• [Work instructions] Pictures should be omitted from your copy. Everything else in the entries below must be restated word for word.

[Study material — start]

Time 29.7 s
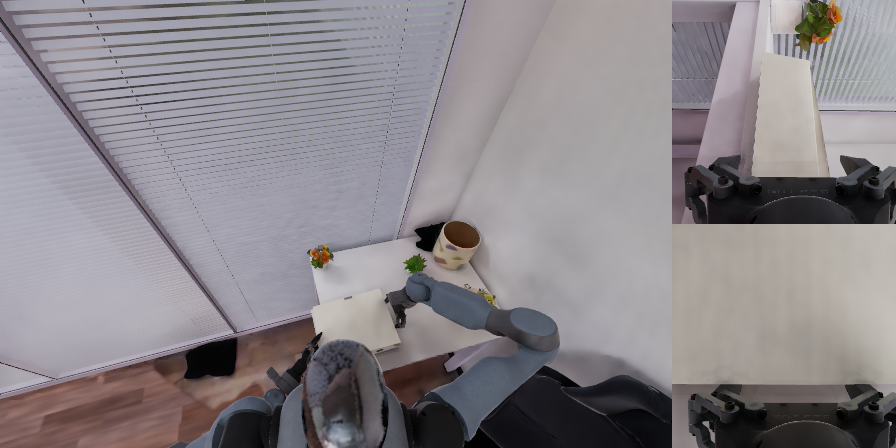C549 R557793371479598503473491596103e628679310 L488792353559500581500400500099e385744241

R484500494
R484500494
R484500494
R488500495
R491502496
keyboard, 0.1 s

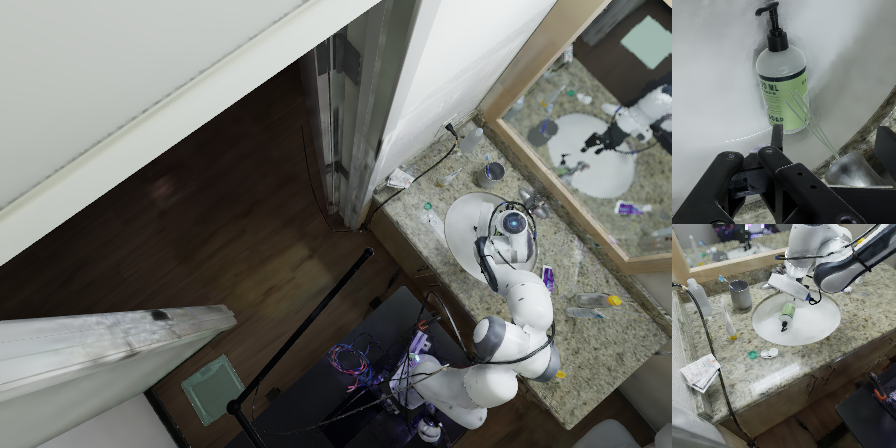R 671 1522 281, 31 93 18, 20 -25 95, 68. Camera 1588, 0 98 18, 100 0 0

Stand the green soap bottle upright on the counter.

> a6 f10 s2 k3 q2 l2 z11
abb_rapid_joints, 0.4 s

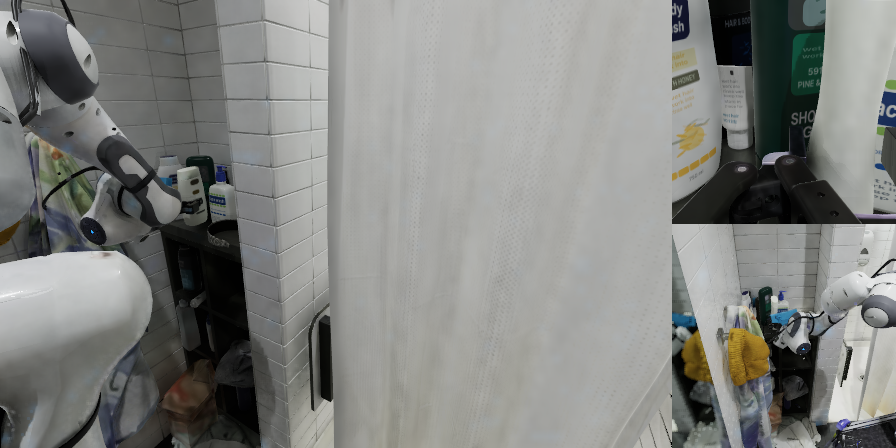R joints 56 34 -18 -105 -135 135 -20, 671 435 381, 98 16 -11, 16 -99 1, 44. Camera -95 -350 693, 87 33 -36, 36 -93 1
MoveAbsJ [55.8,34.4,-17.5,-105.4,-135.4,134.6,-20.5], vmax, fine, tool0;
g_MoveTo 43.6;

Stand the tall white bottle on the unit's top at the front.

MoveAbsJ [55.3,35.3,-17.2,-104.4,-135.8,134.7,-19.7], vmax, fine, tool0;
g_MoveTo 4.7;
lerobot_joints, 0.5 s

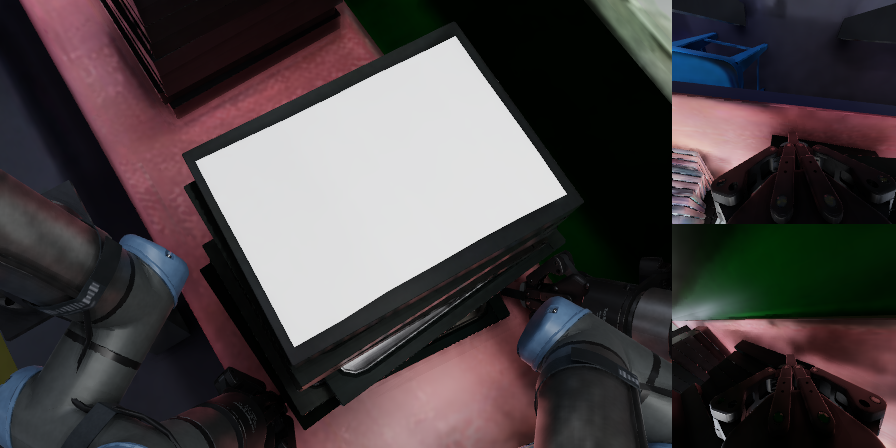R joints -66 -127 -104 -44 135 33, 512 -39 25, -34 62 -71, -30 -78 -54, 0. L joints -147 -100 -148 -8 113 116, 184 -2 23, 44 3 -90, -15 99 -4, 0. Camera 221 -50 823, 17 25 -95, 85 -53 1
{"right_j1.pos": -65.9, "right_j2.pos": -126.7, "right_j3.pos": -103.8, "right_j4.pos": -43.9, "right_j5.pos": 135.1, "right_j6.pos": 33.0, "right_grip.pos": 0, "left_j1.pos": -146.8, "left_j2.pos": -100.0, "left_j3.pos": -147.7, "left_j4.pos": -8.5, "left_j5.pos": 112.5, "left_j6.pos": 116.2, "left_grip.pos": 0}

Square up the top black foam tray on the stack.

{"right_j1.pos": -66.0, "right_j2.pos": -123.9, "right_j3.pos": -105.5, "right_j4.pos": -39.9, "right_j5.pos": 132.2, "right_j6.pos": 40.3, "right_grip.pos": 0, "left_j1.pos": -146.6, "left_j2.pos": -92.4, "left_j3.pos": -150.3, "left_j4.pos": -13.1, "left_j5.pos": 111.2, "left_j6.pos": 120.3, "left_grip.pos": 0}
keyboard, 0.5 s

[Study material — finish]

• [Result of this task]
Time 29.7 s
C549 R557793371479598503473491596103e628679310 L488792353559500581500400500099e385744241

R484500494
R484500494
R484500494
R488500495
R491502496
keyboard, 0.1 s

R 671 1522 281, 31 93 18, 20 -25 95, 68. Camera 1588, 0 98 18, 100 0 0

Stand the green soap bottle upright on the counter.

> a6 f10 s2 k3 q2 l2 z11
abb_rapid_joints, 0.4 s

R joints 56 34 -18 -105 -135 135 -20, 671 435 381, 98 16 -11, 16 -99 1, 44. Camera -95 -350 693, 87 33 -36, 36 -93 1
MoveAbsJ [55.8,34.4,-17.5,-105.4,-135.4,134.6,-20.5], vmax, fine, tool0;
g_MoveTo 43.6;

Stand the tall white bottle on the unit's top at the front.

MoveAbsJ [55.3,35.3,-17.2,-104.4,-135.8,134.7,-19.7], vmax, fine, tool0;
g_MoveTo 4.7;
lerobot_joints, 0.5 s

R joints -66 -127 -104 -44 135 33, 512 -39 25, -34 62 -71, -30 -78 -54, 0. L joints -147 -100 -148 -8 113 116, 184 -2 23, 44 3 -90, -15 99 -4, 0. Camera 221 -50 823, 17 25 -95, 85 -53 1
{"right_j1.pos": -65.9, "right_j2.pos": -126.7, "right_j3.pos": -103.8, "right_j4.pos": -43.9, "right_j5.pos": 135.1, "right_j6.pos": 33.0, "right_grip.pos": 0, "left_j1.pos": -146.8, "left_j2.pos": -100.0, "left_j3.pos": -147.7, "left_j4.pos": -8.5, "left_j5.pos": 112.5, "left_j6.pos": 116.2, "left_grip.pos": 0}

Square up the top black foam tray on the stack.

{"right_j1.pos": -66.0, "right_j2.pos": -123.9, "right_j3.pos": -105.5, "right_j4.pos": -39.9, "right_j5.pos": 132.2, "right_j6.pos": 40.3, "right_grip.pos": 0, "left_j1.pos": -146.6, "left_j2.pos": -92.4, "left_j3.pos": -150.3, "left_j4.pos": -13.1, "left_j5.pos": 111.2, "left_j6.pos": 120.3, "left_grip.pos": 0}
keyboard, 0.5 s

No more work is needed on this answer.